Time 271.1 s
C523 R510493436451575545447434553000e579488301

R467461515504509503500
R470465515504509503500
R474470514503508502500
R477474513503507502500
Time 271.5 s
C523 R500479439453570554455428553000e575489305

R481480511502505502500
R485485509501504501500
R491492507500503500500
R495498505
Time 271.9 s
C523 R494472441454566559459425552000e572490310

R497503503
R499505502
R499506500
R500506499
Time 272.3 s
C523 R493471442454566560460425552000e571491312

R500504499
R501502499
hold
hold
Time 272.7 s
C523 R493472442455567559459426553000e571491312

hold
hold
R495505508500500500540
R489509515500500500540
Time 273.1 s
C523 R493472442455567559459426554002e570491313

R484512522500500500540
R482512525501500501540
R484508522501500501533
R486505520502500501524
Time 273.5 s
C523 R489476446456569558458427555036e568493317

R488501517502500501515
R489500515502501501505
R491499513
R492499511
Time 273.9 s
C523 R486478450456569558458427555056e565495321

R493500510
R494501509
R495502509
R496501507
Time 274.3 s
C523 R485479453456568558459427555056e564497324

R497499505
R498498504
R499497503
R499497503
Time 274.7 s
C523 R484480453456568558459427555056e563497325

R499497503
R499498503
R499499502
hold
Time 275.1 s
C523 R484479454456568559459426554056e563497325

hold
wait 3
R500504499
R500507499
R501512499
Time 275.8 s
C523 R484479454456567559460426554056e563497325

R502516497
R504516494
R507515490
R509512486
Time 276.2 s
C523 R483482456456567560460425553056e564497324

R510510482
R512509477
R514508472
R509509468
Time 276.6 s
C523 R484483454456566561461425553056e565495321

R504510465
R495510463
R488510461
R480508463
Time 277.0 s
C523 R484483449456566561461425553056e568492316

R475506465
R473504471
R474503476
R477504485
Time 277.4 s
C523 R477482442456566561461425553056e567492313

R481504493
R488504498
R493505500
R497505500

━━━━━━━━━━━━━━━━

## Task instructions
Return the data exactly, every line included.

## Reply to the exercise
Time 271.1 s
C523 R510493436451575545447434553000e579488301

R467461515504509503500
R470465515504509503500
R474470514503508502500
R477474513503507502500
Time 271.5 s
C523 R500479439453570554455428553000e575489305

R481480511502505502500
R485485509501504501500
R491492507500503500500
R495498505
Time 271.9 s
C523 R494472441454566559459425552000e572490310

R497503503
R499505502
R499506500
R500506499
Time 272.3 s
C523 R493471442454566560460425552000e571491312

R500504499
R501502499
hold
hold
Time 272.7 s
C523 R493472442455567559459426553000e571491312

hold
hold
R495505508500500500540
R489509515500500500540
Time 273.1 s
C523 R493472442455567559459426554002e570491313

R484512522500500500540
R482512525501500501540
R484508522501500501533
R486505520502500501524
Time 273.5 s
C523 R489476446456569558458427555036e568493317

R488501517502500501515
R489500515502501501505
R491499513
R492499511
Time 273.9 s
C523 R486478450456569558458427555056e565495321

R493500510
R494501509
R495502509
R496501507
Time 274.3 s
C523 R485479453456568558459427555056e564497324

R497499505
R498498504
R499497503
R499497503
Time 274.7 s
C523 R484480453456568558459427555056e563497325

R499497503
R499498503
R499499502
hold
Time 275.1 s
C523 R484479454456568559459426554056e563497325

hold
wait 3
R500504499
R500507499
R501512499
Time 275.8 s
C523 R484479454456567559460426554056e563497325

R502516497
R504516494
R507515490
R509512486
Time 276.2 s
C523 R483482456456567560460425553056e564497324

R510510482
R512509477
R514508472
R509509468
Time 276.6 s
C523 R484483454456566561461425553056e565495321

R504510465
R495510463
R488510461
R480508463
Time 277.0 s
C523 R484483449456566561461425553056e568492316

R475506465
R473504471
R474503476
R477504485
Time 277.4 s
C523 R477482442456566561461425553056e567492313

R481504493
R488504498
R493505500
R497505500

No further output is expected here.